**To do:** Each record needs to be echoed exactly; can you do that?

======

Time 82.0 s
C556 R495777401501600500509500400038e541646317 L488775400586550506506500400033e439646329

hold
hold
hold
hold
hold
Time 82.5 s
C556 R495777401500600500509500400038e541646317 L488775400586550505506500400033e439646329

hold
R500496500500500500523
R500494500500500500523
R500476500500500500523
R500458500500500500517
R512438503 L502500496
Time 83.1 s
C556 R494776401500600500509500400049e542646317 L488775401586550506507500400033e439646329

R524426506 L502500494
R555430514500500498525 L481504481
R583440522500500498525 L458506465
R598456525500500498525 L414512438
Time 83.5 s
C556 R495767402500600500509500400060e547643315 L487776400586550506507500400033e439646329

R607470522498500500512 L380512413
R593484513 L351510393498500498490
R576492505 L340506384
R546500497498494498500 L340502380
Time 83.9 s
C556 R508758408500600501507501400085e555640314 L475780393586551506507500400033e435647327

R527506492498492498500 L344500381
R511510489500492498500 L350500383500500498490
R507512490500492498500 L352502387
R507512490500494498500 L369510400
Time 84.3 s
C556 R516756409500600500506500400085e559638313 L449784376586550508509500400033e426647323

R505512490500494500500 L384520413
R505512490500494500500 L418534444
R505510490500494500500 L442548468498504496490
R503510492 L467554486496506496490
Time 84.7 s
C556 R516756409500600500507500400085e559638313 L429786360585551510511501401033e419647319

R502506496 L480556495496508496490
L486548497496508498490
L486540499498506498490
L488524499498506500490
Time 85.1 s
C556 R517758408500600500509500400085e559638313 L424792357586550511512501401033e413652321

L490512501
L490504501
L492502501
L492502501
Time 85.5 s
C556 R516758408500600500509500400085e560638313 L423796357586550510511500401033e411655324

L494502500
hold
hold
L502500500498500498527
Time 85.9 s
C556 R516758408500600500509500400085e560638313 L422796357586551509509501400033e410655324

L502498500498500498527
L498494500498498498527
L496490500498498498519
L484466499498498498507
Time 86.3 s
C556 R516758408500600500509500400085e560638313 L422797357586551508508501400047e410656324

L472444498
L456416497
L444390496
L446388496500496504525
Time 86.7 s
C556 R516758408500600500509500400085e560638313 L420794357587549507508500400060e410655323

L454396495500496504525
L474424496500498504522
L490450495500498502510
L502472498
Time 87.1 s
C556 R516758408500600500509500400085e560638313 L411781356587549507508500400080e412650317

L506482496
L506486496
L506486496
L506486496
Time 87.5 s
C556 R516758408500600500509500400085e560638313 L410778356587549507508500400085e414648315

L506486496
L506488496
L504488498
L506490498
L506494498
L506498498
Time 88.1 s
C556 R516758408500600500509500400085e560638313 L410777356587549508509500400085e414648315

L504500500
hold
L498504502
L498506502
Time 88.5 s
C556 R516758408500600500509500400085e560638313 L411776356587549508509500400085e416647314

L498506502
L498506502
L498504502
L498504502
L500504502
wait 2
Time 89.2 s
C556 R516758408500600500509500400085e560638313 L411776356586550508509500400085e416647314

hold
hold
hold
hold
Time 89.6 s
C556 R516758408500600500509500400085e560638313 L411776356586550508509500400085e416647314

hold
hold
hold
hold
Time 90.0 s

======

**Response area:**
Time 82.0 s
C556 R495777401501600500509500400038e541646317 L488775400586550506506500400033e439646329

hold
hold
hold
hold
hold
Time 82.5 s
C556 R495777401500600500509500400038e541646317 L488775400586550505506500400033e439646329

hold
R500496500500500500523
R500494500500500500523
R500476500500500500523
R500458500500500500517
R512438503 L502500496
Time 83.1 s
C556 R494776401500600500509500400049e542646317 L488775401586550506507500400033e439646329

R524426506 L502500494
R555430514500500498525 L481504481
R583440522500500498525 L458506465
R598456525500500498525 L414512438
Time 83.5 s
C556 R495767402500600500509500400060e547643315 L487776400586550506507500400033e439646329

R607470522498500500512 L380512413
R593484513 L351510393498500498490
R576492505 L340506384
R546500497498494498500 L340502380
Time 83.9 s
C556 R508758408500600501507501400085e555640314 L475780393586551506507500400033e435647327

R527506492498492498500 L344500381
R511510489500492498500 L350500383500500498490
R507512490500492498500 L352502387
R507512490500494498500 L369510400
Time 84.3 s
C556 R516756409500600500506500400085e559638313 L449784376586550508509500400033e426647323

R505512490500494500500 L384520413
R505512490500494500500 L418534444
R505510490500494500500 L442548468498504496490
R503510492 L467554486496506496490
Time 84.7 s
C556 R516756409500600500507500400085e559638313 L429786360585551510511501401033e419647319

R502506496 L480556495496508496490
L486548497496508498490
L486540499498506498490
L488524499498506500490
Time 85.1 s
C556 R517758408500600500509500400085e559638313 L424792357586550511512501401033e413652321

L490512501
L490504501
L492502501
L492502501
Time 85.5 s
C556 R516758408500600500509500400085e560638313 L423796357586550510511500401033e411655324

L494502500
hold
hold
L502500500498500498527
Time 85.9 s
C556 R516758408500600500509500400085e560638313 L422796357586551509509501400033e410655324

L502498500498500498527
L498494500498498498527
L496490500498498498519
L484466499498498498507
Time 86.3 s
C556 R516758408500600500509500400085e560638313 L422797357586551508508501400047e410656324

L472444498
L456416497
L444390496
L446388496500496504525
Time 86.7 s
C556 R516758408500600500509500400085e560638313 L420794357587549507508500400060e410655323

L454396495500496504525
L474424496500498504522
L490450495500498502510
L502472498
Time 87.1 s
C556 R516758408500600500509500400085e560638313 L411781356587549507508500400080e412650317

L506482496
L506486496
L506486496
L506486496
Time 87.5 s
C556 R516758408500600500509500400085e560638313 L410778356587549507508500400085e414648315

L506486496
L506488496
L504488498
L506490498
L506494498
L506498498
Time 88.1 s
C556 R516758408500600500509500400085e560638313 L410777356587549508509500400085e414648315

L504500500
hold
L498504502
L498506502
Time 88.5 s
C556 R516758408500600500509500400085e560638313 L411776356587549508509500400085e416647314

L498506502
L498506502
L498504502
L498504502
L500504502
wait 2
Time 89.2 s
C556 R516758408500600500509500400085e560638313 L411776356586550508509500400085e416647314

hold
hold
hold
hold
Time 89.6 s
C556 R516758408500600500509500400085e560638313 L411776356586550508509500400085e416647314

hold
hold
hold
hold
Time 90.0 s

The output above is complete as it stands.